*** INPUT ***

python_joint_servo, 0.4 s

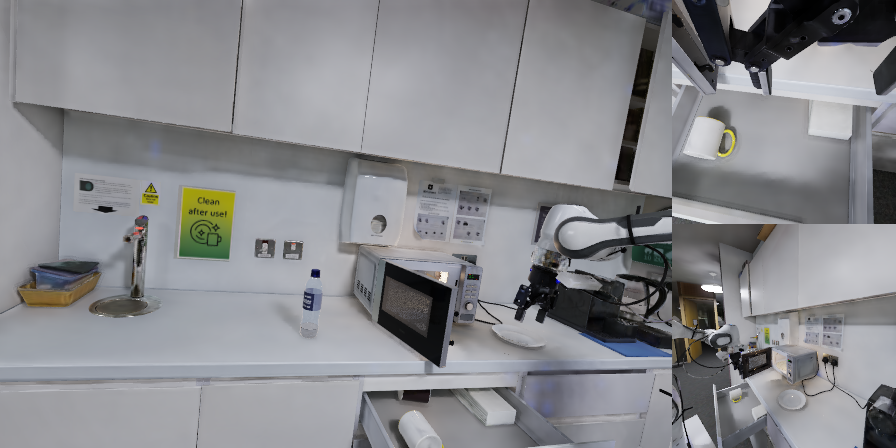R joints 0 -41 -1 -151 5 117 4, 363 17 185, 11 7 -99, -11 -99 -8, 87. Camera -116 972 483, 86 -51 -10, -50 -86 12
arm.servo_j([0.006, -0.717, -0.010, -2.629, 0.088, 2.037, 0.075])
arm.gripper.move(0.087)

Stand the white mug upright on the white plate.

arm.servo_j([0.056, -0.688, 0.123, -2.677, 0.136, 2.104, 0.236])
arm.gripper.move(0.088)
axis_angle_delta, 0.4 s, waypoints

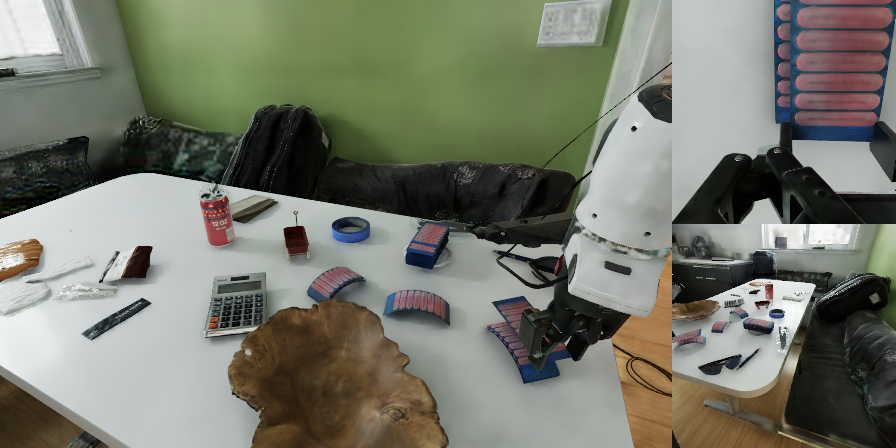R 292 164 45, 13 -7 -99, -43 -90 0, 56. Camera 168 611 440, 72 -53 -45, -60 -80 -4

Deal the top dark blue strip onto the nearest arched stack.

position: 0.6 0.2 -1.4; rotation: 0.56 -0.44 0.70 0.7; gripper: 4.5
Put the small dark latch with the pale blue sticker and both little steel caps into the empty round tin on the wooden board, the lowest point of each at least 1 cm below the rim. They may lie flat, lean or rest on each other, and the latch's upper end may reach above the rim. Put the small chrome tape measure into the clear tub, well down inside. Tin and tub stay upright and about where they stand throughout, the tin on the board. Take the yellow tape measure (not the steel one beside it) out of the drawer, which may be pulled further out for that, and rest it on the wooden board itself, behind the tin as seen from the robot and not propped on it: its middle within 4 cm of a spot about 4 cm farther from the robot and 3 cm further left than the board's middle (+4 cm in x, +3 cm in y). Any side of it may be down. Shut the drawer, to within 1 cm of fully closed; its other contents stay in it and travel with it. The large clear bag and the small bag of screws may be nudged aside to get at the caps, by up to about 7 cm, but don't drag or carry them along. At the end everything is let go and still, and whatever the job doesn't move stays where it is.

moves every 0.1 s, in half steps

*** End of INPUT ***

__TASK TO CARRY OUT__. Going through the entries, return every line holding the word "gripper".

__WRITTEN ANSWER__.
arm.gripper.move(0.087)
arm.gripper.move(0.088)
position: 0.6 0.2 -1.4; rotation: 0.56 -0.44 0.70 0.7; gripper: 4.5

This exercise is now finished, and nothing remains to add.